JETS provides cheap transportation for students
If you've ever been frustrated by trying to find parking, fighting traffic or the increasing cost of gas, there might be a solution right under your nose.
The Jonesboro Economical Transit System, or JETS for short, has been serving the city and the ASU campus since 2006. Though it's undergone some changes since then-such as the reduction of the transit fleet from six to three buses-its members are still striving to make public transportation a viable option in Jonesboro.
Michael Black, JETS transportation supervisor, said the buses served more than 4,000 riders this August, an 8 percent increase over the same time last year.
But even with record ridership in the rest of the city, JETS Transit Coordinator Steve Ewart said ASU commuters aren't as common as they once were, despite plenty of perks for campus travelers.
For one, students get a discount on all bus fares. A 31-day pass-normally $31.25 for adults-costs $20 for students. What's more, rides on campus are free: get on at a stop on one side of campus and ride to another without paying a dime. And if you prefer to bike to where you're going, JETS buses all have sturdy bike racks to help bridge the gap between point A and point B.

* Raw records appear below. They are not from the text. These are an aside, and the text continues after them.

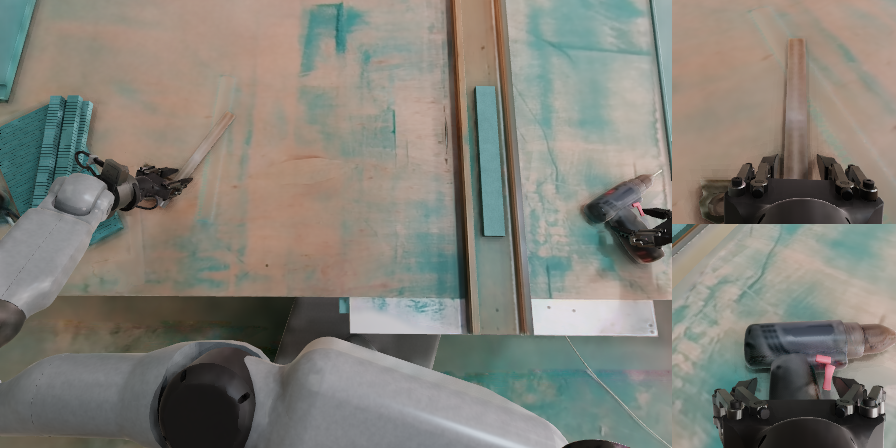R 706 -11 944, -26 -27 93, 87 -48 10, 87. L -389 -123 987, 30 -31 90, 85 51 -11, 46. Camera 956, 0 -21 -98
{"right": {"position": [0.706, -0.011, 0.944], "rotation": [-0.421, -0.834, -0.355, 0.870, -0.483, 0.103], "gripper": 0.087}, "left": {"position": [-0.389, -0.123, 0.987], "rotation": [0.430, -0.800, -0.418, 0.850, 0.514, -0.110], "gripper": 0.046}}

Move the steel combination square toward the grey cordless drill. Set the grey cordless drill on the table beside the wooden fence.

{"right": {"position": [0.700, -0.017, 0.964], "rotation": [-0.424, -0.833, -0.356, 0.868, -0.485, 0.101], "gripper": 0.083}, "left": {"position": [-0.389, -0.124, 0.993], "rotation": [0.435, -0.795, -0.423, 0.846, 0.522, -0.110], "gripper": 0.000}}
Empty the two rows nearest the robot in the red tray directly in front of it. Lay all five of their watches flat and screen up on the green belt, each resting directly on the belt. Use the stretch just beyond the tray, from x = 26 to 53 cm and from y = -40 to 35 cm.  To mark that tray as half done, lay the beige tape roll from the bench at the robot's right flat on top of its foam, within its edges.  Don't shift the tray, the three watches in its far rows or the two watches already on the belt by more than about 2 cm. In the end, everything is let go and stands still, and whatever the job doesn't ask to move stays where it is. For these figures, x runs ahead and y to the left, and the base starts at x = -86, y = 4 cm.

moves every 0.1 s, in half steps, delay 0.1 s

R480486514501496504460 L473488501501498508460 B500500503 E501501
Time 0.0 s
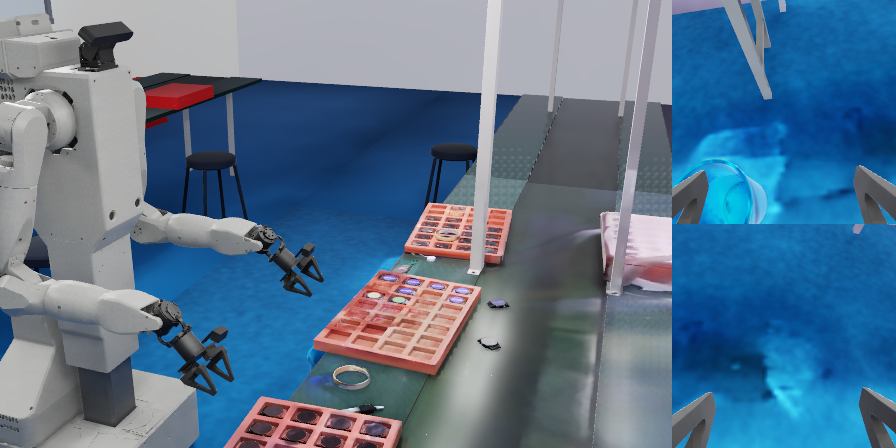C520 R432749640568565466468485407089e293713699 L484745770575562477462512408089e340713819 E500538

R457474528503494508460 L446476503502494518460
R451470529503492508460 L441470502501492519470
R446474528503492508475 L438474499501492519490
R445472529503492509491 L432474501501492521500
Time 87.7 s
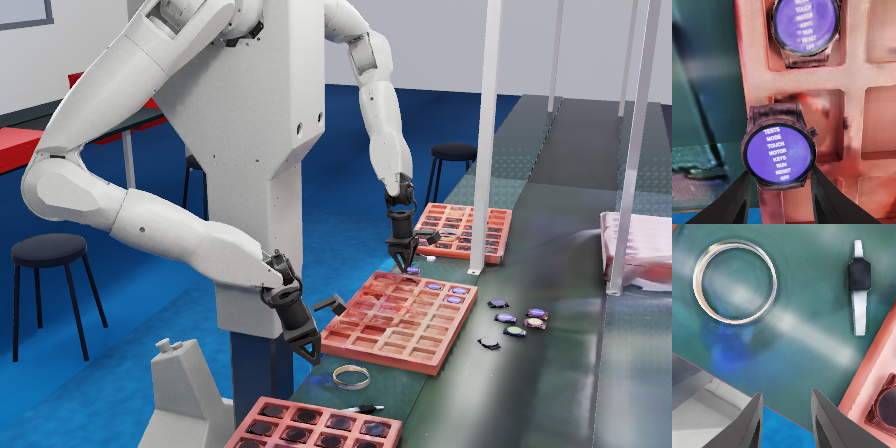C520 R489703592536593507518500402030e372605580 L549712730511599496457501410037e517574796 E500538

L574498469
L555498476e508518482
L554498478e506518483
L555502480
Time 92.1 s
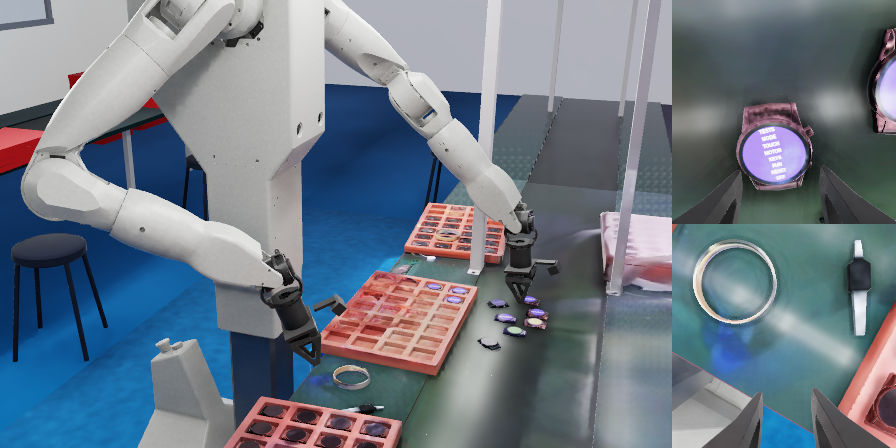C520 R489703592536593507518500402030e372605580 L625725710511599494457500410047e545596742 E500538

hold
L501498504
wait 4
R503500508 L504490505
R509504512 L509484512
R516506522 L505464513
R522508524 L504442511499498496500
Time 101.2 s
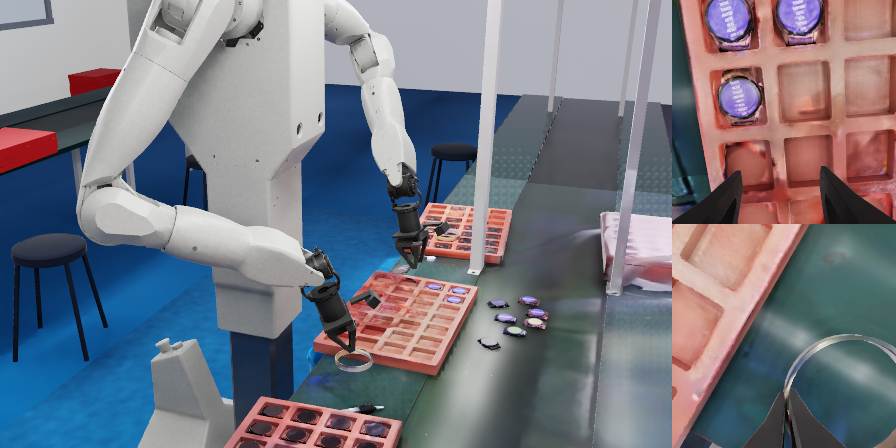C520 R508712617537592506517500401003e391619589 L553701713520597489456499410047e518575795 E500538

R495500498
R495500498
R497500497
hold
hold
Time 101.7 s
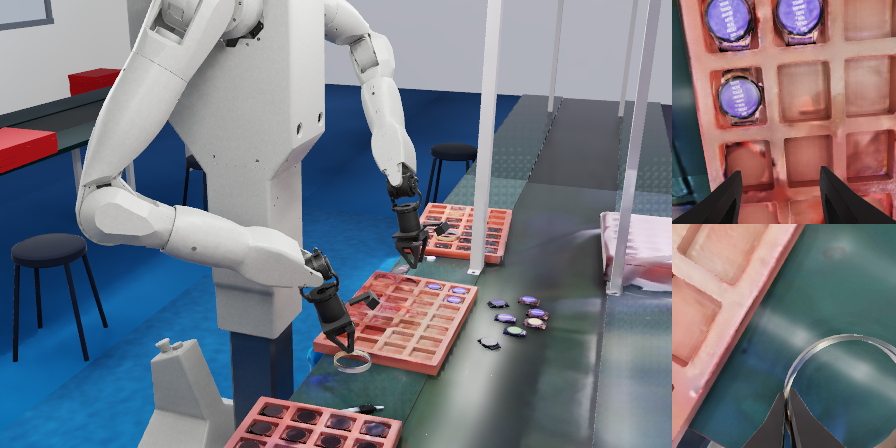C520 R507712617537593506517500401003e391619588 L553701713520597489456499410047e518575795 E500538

"I think there's a very good reason for the university community to be interested in public transit," Ewart said. "You don't have to worry about parking (and) you don't have to worry about the hassle around the campus as far as trying to get close. JETS is going to be fairly approximate to any part of campus."
The system consists of three buses running on an hourly schedule serving 112 stops and 23 shelters, several of which are on or around campus. There are shelters at Bookout Plaza, the NorthPark Quads, the Dean B. Ellis Library and in The Village housing, in addition to stops in front of Wolf Bookstore, ASU Parking Services and on the corner of Melrose Street and Johnson Avenue.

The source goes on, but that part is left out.